Mayors with prior experience in office, i.e. with at least one completed mandate, are expected to invest more. On the one hand, this relationship may be driven by the opportunistic behavior of mayors as they seek to increase the probability of reelection (Veiga and Veiga 2007). On the other hand, we know that one of the key drivers of the investment at the municipal level is the gathering of public funds, especially European funds as Veiga and Pinho (2007) show.Footnote 26 The trend of increasing available public funds for municipalities started in 1986 when Portugal joined the European Economic Community, and it is growing for more recent programs. The current one is Portugal 2020 where, from 2016 to 2020, municipalities will receive up to 2 billion euros of European funds, which corresponds to two times the municipalities’ investment level in 2015 (around 1.2 billion euros).

In order to successfully engage with such funds, mayors lead a team mainly composed of Town Council executive board members.

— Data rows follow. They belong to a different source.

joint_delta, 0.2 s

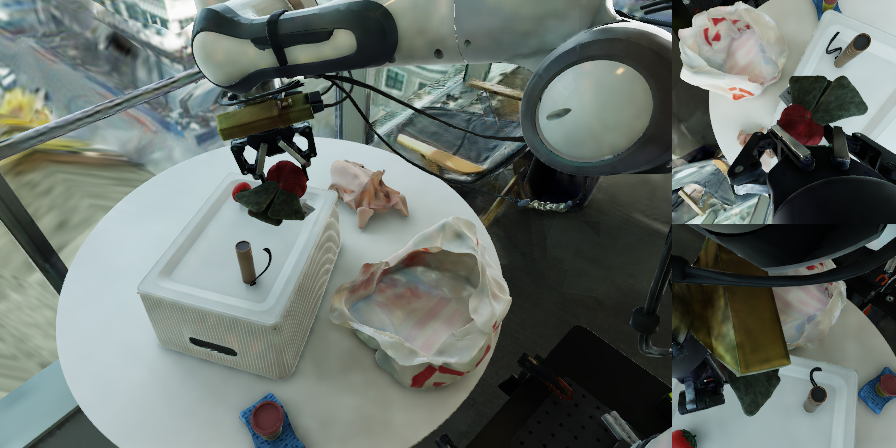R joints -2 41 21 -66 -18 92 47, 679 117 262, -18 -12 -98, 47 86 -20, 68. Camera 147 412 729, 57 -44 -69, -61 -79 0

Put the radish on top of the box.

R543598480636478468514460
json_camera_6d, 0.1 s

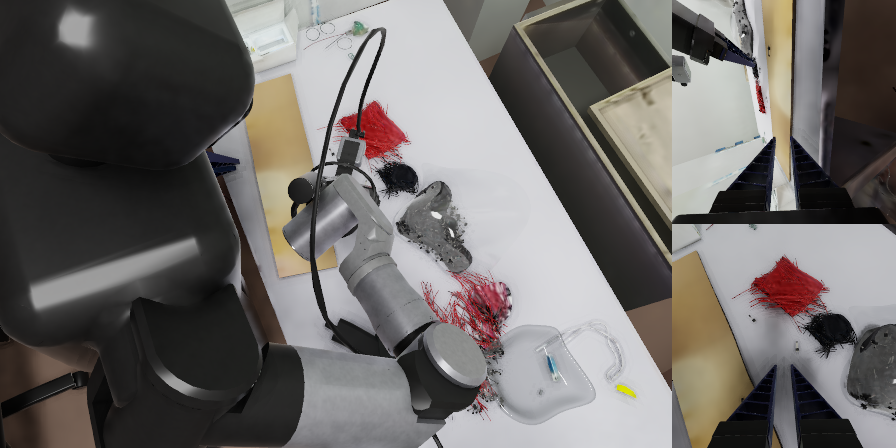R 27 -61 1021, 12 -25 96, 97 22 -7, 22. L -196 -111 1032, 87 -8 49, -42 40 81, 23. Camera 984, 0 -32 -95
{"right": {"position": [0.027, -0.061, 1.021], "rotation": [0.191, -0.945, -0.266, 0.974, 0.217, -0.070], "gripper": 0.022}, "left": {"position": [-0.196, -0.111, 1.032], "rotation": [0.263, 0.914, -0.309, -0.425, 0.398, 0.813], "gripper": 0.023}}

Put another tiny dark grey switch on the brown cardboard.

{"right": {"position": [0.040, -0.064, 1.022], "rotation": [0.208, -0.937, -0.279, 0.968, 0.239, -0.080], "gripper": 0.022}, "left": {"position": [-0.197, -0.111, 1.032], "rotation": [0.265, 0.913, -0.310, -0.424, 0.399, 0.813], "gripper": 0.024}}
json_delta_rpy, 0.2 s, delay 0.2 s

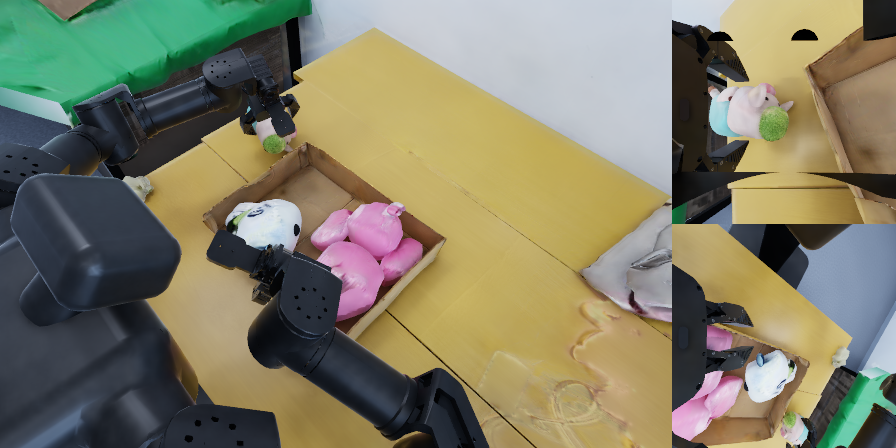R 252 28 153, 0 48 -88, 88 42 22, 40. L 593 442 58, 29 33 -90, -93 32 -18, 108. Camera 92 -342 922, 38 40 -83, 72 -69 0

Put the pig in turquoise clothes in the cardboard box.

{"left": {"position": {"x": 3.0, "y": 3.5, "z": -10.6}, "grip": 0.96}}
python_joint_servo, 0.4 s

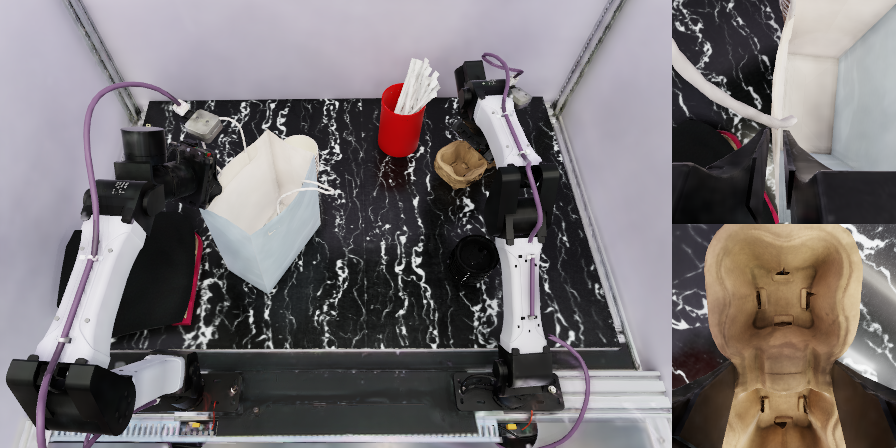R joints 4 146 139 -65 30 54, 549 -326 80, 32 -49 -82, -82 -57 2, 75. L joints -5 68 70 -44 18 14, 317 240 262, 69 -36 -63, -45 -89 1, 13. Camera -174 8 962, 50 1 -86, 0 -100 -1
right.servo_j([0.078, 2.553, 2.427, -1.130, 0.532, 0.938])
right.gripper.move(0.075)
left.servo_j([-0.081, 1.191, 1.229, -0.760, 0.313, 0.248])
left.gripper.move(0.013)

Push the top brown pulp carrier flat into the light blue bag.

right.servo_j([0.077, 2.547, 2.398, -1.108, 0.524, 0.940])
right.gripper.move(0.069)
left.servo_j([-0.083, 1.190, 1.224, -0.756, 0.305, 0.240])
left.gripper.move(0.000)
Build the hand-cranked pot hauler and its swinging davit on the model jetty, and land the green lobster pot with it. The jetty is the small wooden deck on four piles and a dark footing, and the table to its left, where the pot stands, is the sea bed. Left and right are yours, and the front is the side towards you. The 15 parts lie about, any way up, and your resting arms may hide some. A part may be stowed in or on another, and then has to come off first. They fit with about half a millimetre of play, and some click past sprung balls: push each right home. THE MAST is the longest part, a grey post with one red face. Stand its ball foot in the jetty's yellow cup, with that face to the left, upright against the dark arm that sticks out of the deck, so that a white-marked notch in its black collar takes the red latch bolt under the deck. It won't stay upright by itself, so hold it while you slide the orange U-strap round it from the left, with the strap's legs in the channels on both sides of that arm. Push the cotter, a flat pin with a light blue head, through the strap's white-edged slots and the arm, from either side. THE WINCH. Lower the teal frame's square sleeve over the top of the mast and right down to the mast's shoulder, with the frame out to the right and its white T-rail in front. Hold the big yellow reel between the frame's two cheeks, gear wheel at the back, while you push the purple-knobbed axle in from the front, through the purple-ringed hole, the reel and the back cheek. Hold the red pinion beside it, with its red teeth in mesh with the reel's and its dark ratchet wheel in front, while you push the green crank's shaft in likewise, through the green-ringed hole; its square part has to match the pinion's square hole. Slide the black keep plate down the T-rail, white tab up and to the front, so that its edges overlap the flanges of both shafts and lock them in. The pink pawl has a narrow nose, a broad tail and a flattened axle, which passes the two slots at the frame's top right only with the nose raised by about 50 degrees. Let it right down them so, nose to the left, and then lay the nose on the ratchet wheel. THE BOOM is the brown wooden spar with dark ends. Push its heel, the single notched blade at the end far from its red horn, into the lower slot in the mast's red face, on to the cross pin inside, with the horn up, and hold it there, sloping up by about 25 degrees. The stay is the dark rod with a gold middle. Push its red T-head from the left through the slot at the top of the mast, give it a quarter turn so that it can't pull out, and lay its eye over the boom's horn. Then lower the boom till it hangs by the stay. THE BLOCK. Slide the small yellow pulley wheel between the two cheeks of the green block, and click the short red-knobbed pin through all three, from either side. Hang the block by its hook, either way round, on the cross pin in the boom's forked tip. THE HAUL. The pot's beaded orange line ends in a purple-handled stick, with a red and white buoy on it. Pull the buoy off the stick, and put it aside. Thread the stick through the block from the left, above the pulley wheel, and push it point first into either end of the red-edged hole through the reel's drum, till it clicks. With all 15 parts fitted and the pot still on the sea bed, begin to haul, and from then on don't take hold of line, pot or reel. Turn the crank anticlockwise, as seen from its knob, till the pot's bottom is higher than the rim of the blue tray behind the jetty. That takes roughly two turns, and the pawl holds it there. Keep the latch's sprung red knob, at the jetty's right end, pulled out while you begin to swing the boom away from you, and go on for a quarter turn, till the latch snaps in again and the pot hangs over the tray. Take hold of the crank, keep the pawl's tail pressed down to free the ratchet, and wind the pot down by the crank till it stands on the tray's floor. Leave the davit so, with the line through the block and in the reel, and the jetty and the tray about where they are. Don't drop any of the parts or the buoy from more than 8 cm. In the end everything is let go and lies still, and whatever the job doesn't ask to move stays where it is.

More experienced mayors that are used to lead such teams are more likely to receive European and other community funds, which are vital to boost the level of public investment and substitute tax collection and external borrowing.

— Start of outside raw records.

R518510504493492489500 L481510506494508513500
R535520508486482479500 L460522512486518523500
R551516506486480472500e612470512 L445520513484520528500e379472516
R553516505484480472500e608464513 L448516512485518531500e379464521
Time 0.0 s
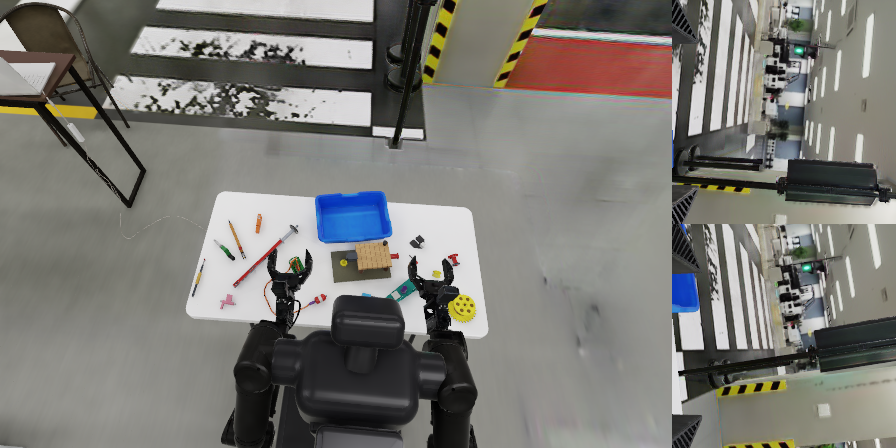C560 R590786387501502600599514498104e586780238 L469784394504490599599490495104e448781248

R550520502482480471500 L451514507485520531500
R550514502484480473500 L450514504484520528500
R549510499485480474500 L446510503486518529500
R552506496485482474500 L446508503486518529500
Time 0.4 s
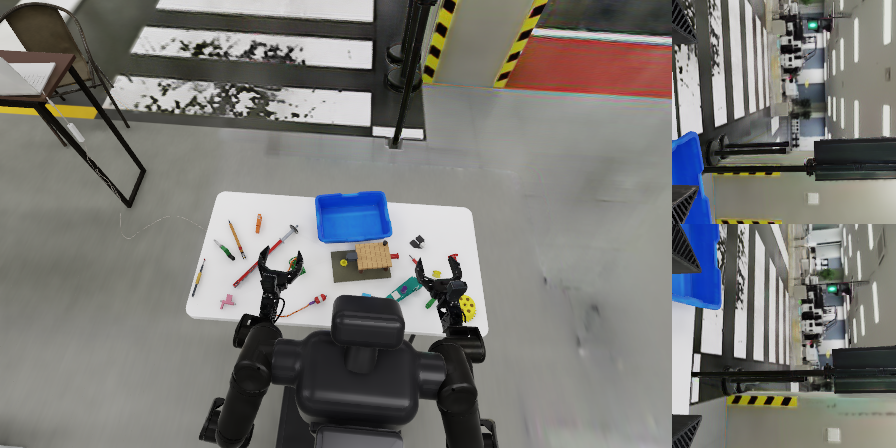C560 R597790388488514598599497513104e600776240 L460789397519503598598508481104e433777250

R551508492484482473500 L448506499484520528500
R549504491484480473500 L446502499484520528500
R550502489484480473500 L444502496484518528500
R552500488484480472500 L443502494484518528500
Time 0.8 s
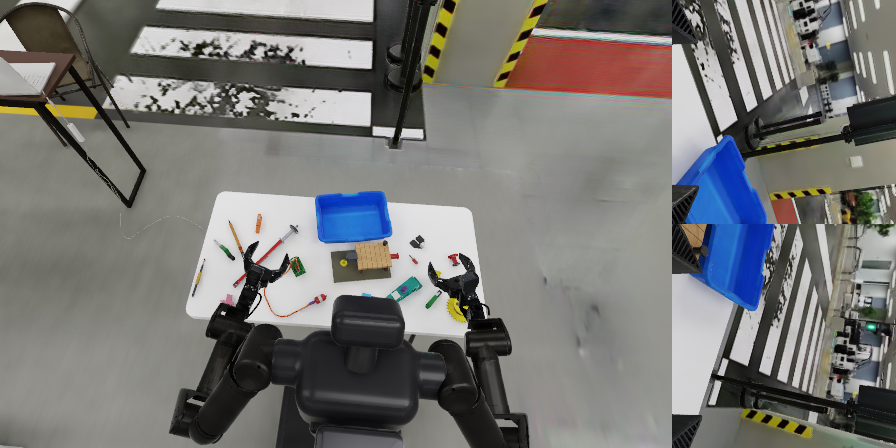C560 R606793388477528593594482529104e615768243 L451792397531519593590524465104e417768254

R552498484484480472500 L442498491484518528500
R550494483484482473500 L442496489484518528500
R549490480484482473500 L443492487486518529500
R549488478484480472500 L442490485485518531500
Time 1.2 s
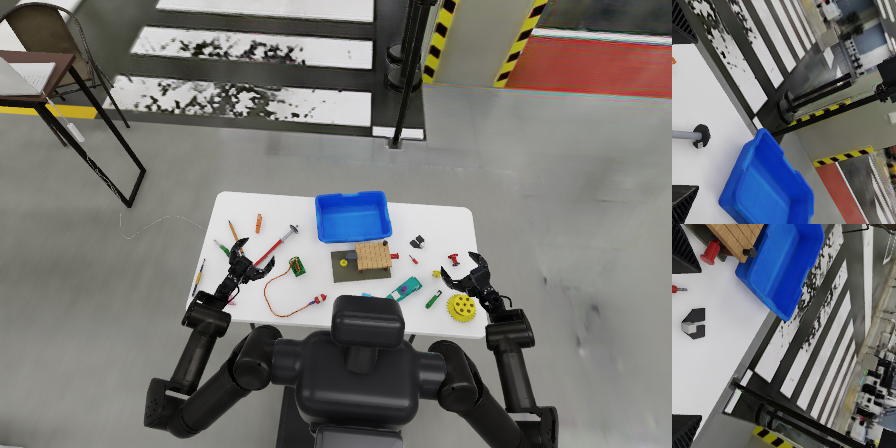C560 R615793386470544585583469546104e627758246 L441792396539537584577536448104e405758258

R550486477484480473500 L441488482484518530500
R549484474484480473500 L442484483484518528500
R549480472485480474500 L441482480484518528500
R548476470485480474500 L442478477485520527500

According to Aragón and Pique (2015), the lack of effect of tenure on other policy outcomes may reflect quick “learning-by-doing” when in office. It can also arise since there may be effective substitutes for mayors’ on-the-job experience, such as education or previous occupations as discussed before.

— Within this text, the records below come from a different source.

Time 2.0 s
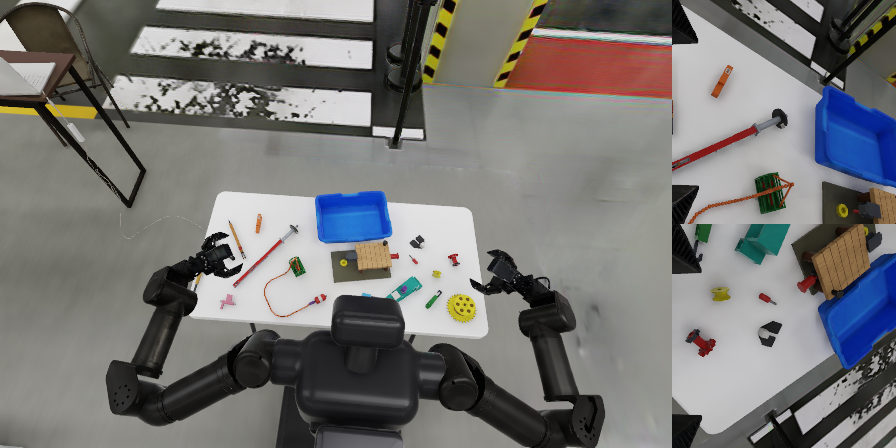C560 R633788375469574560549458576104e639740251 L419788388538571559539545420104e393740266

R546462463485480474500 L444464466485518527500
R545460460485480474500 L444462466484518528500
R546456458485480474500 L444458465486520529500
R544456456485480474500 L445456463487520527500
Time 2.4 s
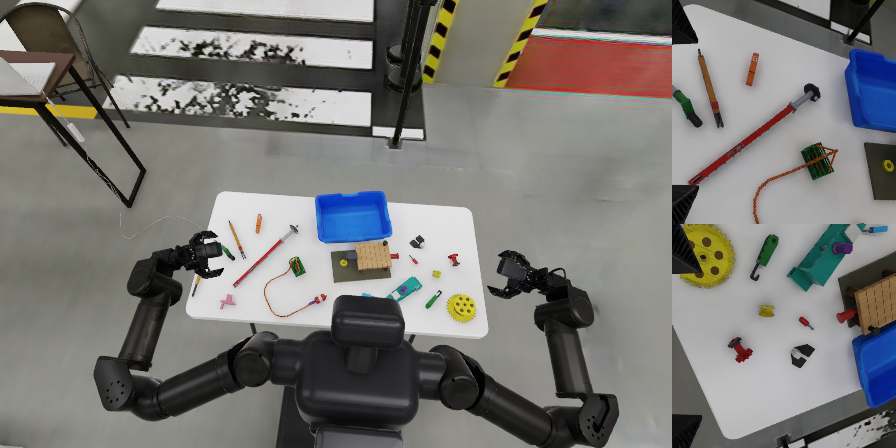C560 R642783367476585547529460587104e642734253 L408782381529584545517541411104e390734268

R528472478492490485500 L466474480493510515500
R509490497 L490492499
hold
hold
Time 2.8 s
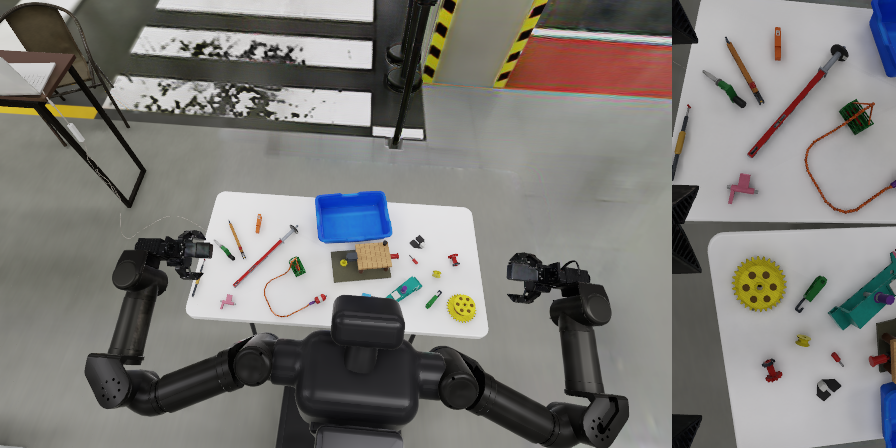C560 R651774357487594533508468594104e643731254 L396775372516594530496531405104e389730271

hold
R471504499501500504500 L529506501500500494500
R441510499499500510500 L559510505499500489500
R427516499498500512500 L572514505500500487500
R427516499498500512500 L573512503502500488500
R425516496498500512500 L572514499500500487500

A survey implemented by the Portuguese Electoral Behaviour Project right after the local elections in 2001 and 2005 considered around 50% of the Portuguese inquired as “staunch electors”. Bourdain (2008) explains that these electors voted for the party they preferred and did not take into account other characteristics of the head candidate because they believed that being a representative of a given political party is the most important characteristic for policy outcomes. Such information alone made me expectant for some effect but, surprisingly, I do not find statistical evidence supporting this common belief, as mayors from different parties do not behave differently regarding the level of investment, tax revenues, nor managerial ability.

This finding is in line with Ferreira and Gyourko (2009) and Fiva et al. (2016) who use evidence from US cities and Norwegian municipalities to show that the mayor’s political affiliation does not affect the allocation of local public spending. They argue that most of the empirical models discussed are likely to predict less partisanship the more alike the residents of any jurisdiction are. Reasoning inspired in the theoretical framework set by Tiebout (1956) on local expenditures.

6 Conclusion

In local elections, voters choose between candidates by focusing on their personal attributes. They believe that, once a mayor is elected, its characteristics will affect the economic performance of the municipality and consequently their private welfare. I use a GLS approach to study the impact of mayors’ age, gender, education, occupation, tenure and political affiliation on municipalities’ policy outcomes, namely public investment, tax revenues, debt, and budget balances.

Portuguese mainland municipalities are all subject to the same regulatory environment and enjoy some political freedom. Moreover, mayors have substantial autonomy to make decisions and are made accountable for them. Thus, the data used in this study present a good setup to study such relationships.

I find that mayors’ age displays a “quasi-quadratic” relationship with debt levels, that mayors’ tenure and higher education positively affect the level of public investment, and that mayors’ occupation, when directly related to managing enterprises, has a positive impact on the amount of collected taxes. Contrarily to the electors’ belief, I do not find that mayors’ political affiliation influences any of the financial indicators studied.

These results make us question the way Portuguese electors vote by showing that, when voting for local government representatives, they should care about other characteristics among candidates besides their political affiliation.